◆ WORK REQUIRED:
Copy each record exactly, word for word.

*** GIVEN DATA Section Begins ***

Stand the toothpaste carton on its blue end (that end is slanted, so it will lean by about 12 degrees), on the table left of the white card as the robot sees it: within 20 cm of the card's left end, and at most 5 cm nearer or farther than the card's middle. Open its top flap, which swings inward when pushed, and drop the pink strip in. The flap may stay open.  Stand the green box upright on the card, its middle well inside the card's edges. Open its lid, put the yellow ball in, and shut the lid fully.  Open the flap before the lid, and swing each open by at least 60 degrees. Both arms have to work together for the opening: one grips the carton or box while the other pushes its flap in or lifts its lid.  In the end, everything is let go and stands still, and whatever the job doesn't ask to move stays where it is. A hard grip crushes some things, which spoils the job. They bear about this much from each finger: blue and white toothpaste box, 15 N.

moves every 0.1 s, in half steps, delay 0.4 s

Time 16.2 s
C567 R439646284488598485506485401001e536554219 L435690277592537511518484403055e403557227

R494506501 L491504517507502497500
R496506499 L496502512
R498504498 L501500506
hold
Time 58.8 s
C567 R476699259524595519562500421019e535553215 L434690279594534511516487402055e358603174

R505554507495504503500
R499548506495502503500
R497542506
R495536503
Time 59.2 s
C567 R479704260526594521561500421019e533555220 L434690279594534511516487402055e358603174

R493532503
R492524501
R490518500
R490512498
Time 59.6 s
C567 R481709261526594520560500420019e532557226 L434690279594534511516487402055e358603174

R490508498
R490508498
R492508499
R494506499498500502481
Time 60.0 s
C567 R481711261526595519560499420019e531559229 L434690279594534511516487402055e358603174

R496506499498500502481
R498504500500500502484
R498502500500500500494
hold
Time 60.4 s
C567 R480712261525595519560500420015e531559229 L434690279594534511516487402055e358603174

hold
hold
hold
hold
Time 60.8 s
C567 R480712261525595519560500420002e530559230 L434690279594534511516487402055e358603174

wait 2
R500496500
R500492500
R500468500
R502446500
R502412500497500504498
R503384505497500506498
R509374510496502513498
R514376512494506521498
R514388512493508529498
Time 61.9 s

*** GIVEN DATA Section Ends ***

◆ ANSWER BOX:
Stand the toothpaste carton on its blue end (that end is slanted, so it will lean by about 12 degrees), on the table left of the white card as the robot sees it: within 20 cm of the card's left end, and at most 5 cm nearer or farther than the card's middle. Open its top flap, which swings inward when pushed, and drop the pink strip in. The flap may stay open.  Stand the green box upright on the card, its middle well inside the card's edges. Open its lid, put the yellow ball in, and shut the lid fully.  Open the flap before the lid, and swing each open by at least 60 degrees. Both arms have to work together for the opening: one grips the carton or box while the other pushes its flap in or lifts its lid.  In the end, everything is let go and stands still, and whatever the job doesn't ask to move stays where it is. A hard grip crushes some things, which spoils the job. They bear about this much from each finger: blue and white toothpaste box, 15 N.

moves every 0.1 s, in half steps, delay 0.4 s

Time 16.2 s
C567 R439646284488598485506485401001e536554219 L435690277592537511518484403055e403557227

R494506501 L491504517507502497500
R496506499 L496502512
R498504498 L501500506
hold
Time 58.8 s
C567 R476699259524595519562500421019e535553215 L434690279594534511516487402055e358603174

R505554507495504503500
R499548506495502503500
R497542506
R495536503
Time 59.2 s
C567 R479704260526594521561500421019e533555220 L434690279594534511516487402055e358603174

R493532503
R492524501
R490518500
R490512498
Time 59.6 s
C567 R481709261526594520560500420019e532557226 L434690279594534511516487402055e358603174

R490508498
R490508498
R492508499
R494506499498500502481
Time 60.0 s
C567 R481711261526595519560499420019e531559229 L434690279594534511516487402055e358603174

R496506499498500502481
R498504500500500502484
R498502500500500500494
hold
Time 60.4 s
C567 R480712261525595519560500420015e531559229 L434690279594534511516487402055e358603174

hold
hold
hold
hold
Time 60.8 s
C567 R480712261525595519560500420002e530559230 L434690279594534511516487402055e358603174

wait 2
R500496500
R500492500
R500468500
R502446500
R502412500497500504498
R503384505497500506498
R509374510496502513498
R514376512494506521498
R514388512493508529498
Time 61.9 s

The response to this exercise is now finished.